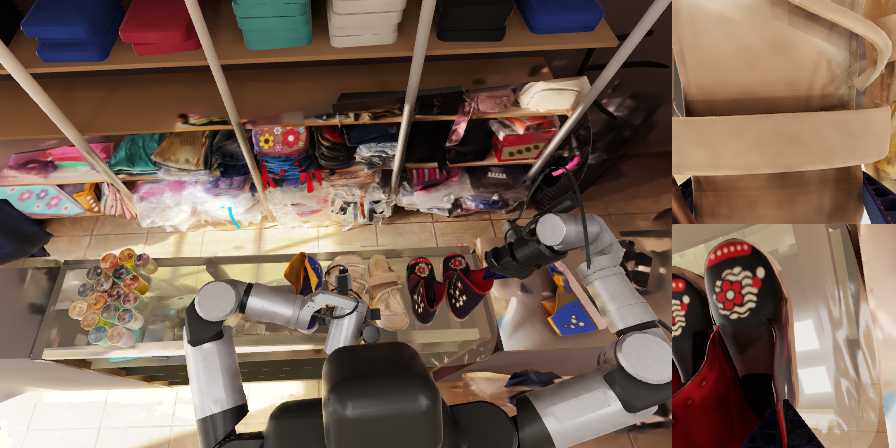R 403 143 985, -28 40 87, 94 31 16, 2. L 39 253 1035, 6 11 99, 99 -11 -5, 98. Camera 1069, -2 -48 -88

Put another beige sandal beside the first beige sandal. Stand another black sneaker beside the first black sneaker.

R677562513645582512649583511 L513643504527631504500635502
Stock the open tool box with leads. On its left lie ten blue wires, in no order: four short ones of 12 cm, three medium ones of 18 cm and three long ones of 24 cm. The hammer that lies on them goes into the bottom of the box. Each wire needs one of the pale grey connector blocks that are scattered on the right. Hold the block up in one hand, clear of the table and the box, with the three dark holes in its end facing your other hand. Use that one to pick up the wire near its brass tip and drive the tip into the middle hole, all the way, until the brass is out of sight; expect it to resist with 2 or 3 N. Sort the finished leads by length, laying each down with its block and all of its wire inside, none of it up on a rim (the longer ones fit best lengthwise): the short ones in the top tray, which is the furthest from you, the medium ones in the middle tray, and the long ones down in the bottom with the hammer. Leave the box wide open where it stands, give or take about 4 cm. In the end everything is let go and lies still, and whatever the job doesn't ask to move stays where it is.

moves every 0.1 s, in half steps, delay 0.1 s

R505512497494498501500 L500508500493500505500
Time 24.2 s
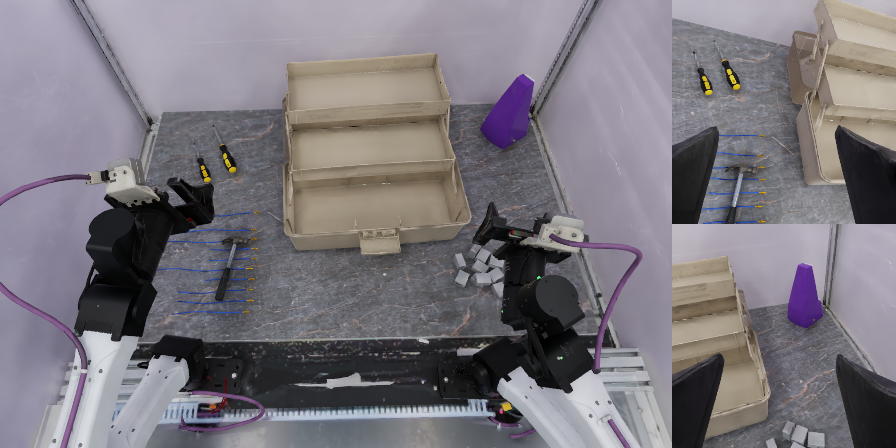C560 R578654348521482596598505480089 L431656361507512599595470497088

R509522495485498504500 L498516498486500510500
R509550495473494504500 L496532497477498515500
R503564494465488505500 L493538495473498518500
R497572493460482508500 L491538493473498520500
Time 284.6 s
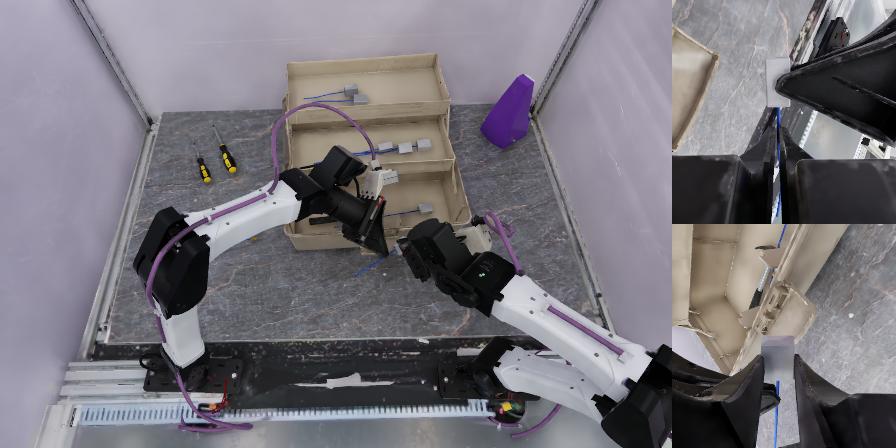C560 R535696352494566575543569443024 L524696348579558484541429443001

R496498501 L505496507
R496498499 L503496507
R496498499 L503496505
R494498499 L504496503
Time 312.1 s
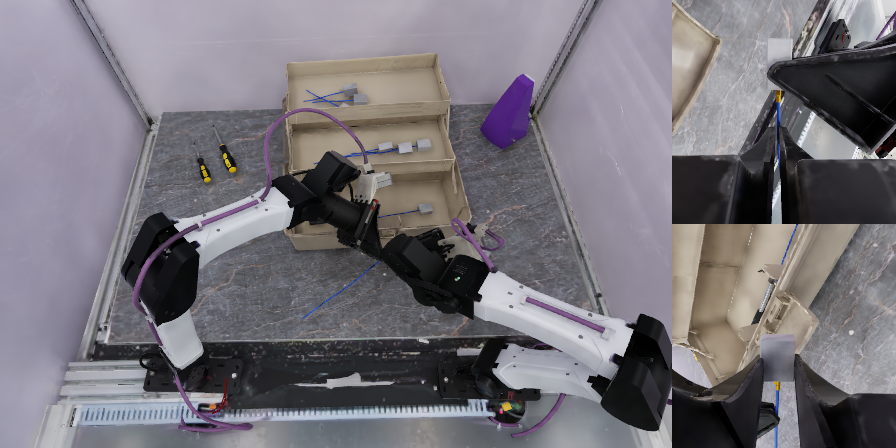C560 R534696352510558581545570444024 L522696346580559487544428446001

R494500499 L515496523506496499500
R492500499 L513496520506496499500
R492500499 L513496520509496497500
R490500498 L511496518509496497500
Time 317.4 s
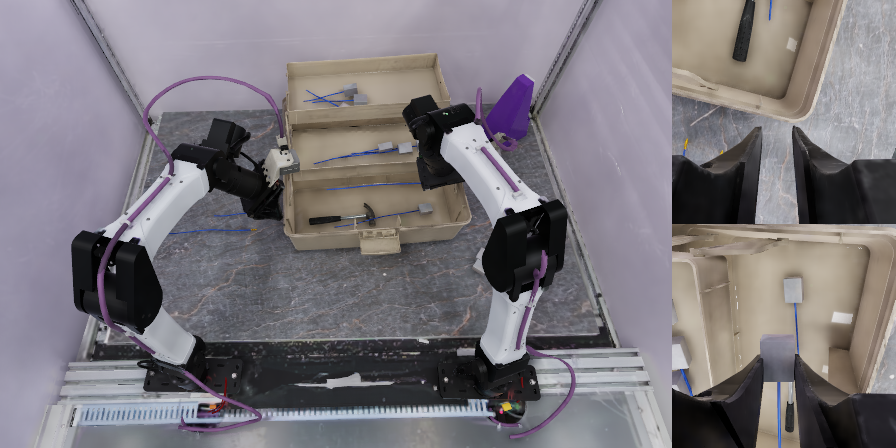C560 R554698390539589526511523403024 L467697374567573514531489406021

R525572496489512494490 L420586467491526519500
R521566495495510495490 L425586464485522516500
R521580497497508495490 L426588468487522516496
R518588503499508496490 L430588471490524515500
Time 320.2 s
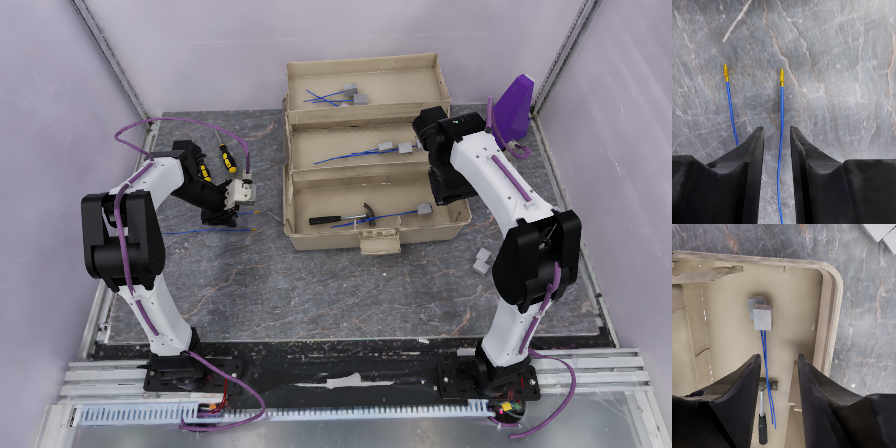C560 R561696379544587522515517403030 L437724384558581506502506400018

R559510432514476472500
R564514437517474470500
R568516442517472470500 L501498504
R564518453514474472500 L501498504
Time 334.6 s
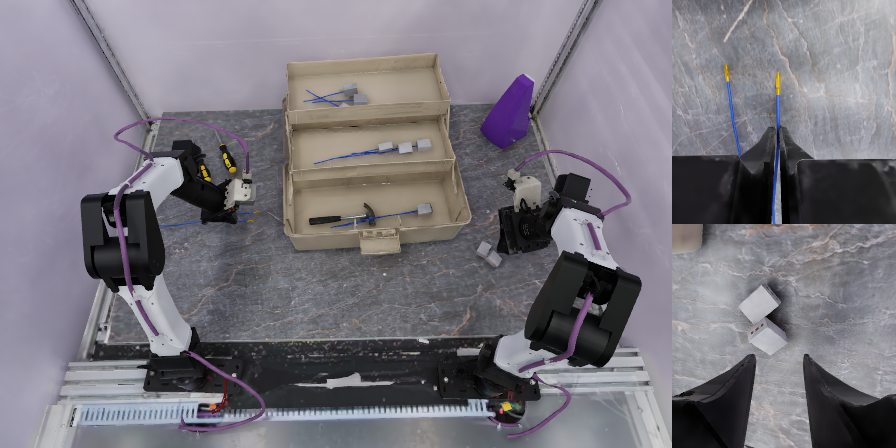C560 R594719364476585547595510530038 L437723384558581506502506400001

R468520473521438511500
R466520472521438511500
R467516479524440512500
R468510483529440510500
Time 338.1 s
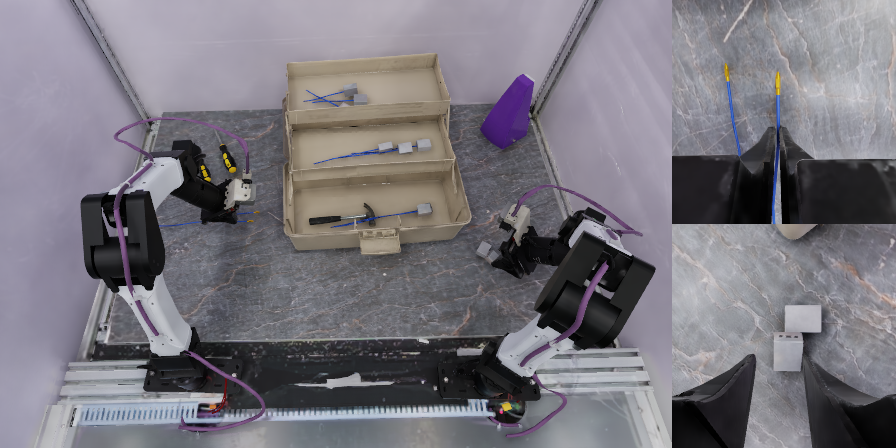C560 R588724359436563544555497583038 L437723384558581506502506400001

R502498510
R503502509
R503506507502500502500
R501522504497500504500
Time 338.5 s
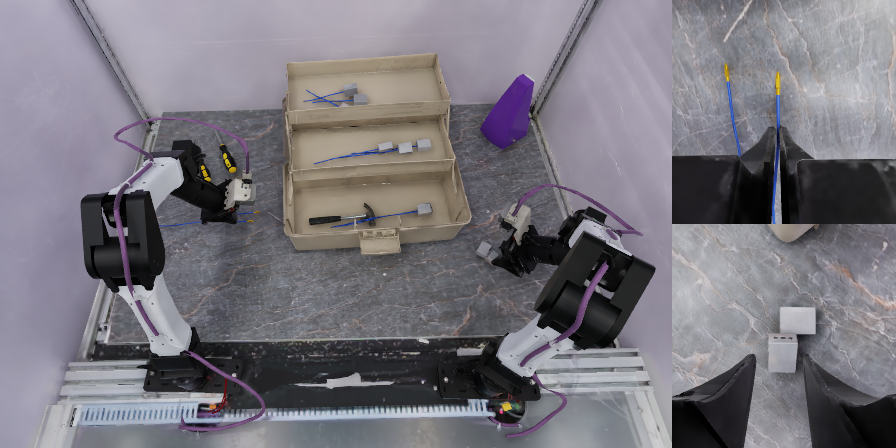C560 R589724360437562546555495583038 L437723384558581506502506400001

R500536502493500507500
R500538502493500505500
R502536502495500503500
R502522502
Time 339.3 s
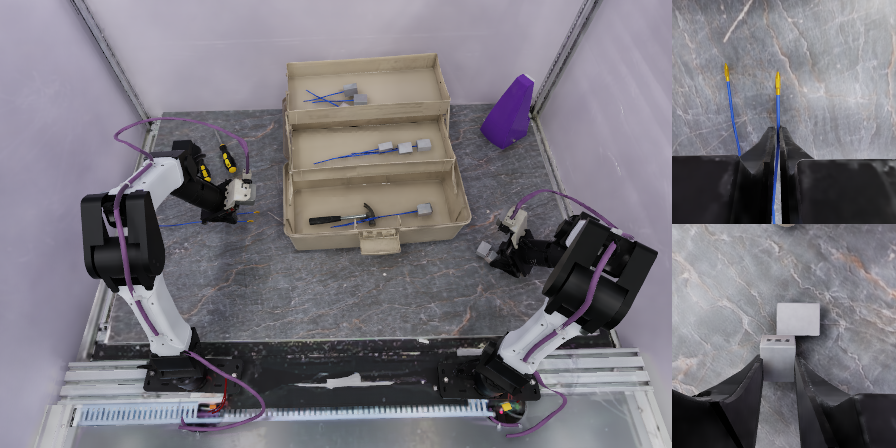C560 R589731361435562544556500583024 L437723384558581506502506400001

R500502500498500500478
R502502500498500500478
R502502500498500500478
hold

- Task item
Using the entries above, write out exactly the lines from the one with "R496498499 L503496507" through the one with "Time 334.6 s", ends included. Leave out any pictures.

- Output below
R496498499 L503496507
R496498499 L503496505
R494498499 L504496503
Time 312.1 s
C560 R534696352510558581545570444024 L522696346580559487544428446001

R494500499 L515496523506496499500
R492500499 L513496520506496499500
R492500499 L513496520509496497500
R490500498 L511496518509496497500
Time 317.4 s
C560 R554698390539589526511523403024 L467697374567573514531489406021

R525572496489512494490 L420586467491526519500
R521566495495510495490 L425586464485522516500
R521580497497508495490 L426588468487522516496
R518588503499508496490 L430588471490524515500
Time 320.2 s
C560 R561696379544587522515517403030 L437724384558581506502506400018

R559510432514476472500
R564514437517474470500
R568516442517472470500 L501498504
R564518453514474472500 L501498504
Time 334.6 s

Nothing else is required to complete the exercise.